When we create an impression about who you are and what you stand for, we are unlikely to take the time and spend the energy to find any evidence to the contrary. That would prove us wrong. No one likes to be wrong. We are wont to find evidence of the accuracy of our impression. This is why you would be well advised to ensure that our first experience of you is impeccable. You want us knowing you and anything related to you in this way and you want us continually finding reasons why we are right about that. When we do this, we are more likely to forgive you when you’re less than we expect. This is called Confirmation Bias – our tendency to entertain only information that confirms our predispositions.
“Better safe than sorry”, we are told. No one could have explained this better than the disinfectant company in the local television commercial. There is the Cautious Mum who must clean the playground and needs to think twice about letting her child do any gardening. We are then treated to the mum who will literally lock her child indoors to avoid any contact with dirt. She even draws the curtains for good measure!
The television commercial is hilarious especially because we all know those mothers and their clean but utterly miserable children. This is called Zero Risk Bias. We love certainty so much so that even when it is unproductive, we still hold the notion that to avoid the possibility of harm or loss, we must entirely eliminate risk from our lives. Why would we confine ourselves to such mundane lives when there are endless possibilities to truly live fully available?
“Where do you come from?”. No, the correct answer is not “Nairobi”. There is no tribe in this country that isn’t the butt of Churchill’s jokes. When asked where you come from, it is because a person is more comfortable dealing with you after placing you in a box of what is familiar to him/her. This is called stereotyping – our expectation of qualities or peculiarities in certain groups unfortunately without any information about the particular person. These stereotypes can be way off base, leading to some pretty embarrassing situations.
Have you seen children and some grown-ups covering their faces when watching a horror movie? Research shows that investment brokers check fund performances less frequently during tough economic times – they expect drops in the portfolios and would rather avoid seeing these until they really must. Doctors who have had the misfortune of losing patient lives especially during theatre procedures have it the hardest on this.
Getting relatives to listen to the sad news is no mean feat. Most will usually have deciphered the news from the doctor’s disposition and immediately cover their ears or walk away before the words are vocalised. This is called the Ostrich Effect – our almost automatic internal decision to ignore dangerous or negative information by burying our heads in the sand. We do this even when faced with day-to-day hardships in our lives causing us to delay remedial action until it is unfortunately too late.

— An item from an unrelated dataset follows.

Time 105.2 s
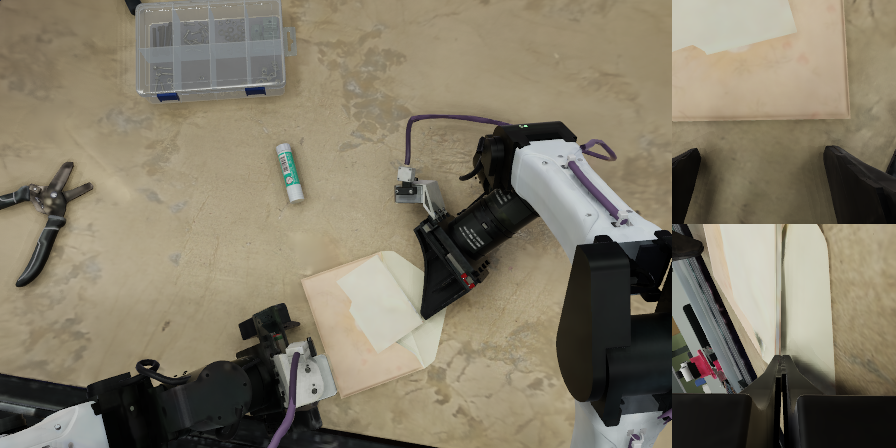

There are those of us to whom nothing just happens. No, it is not because we have a deep understanding of Cause and Effect. It is because we know that the evil eye, hand and all related limbs exist. We are even more clear that our enemies are out to finish us. This is called Clustering Illusion – our tendency to connect random dots and even find patterns in totally unrelated events.
We also fail to recognise this as a bias towards witchcraft and evil spirits. This in itself is called Blind-spot Bias – failure to recognise our own cognitive biases that keep us largely unproductive.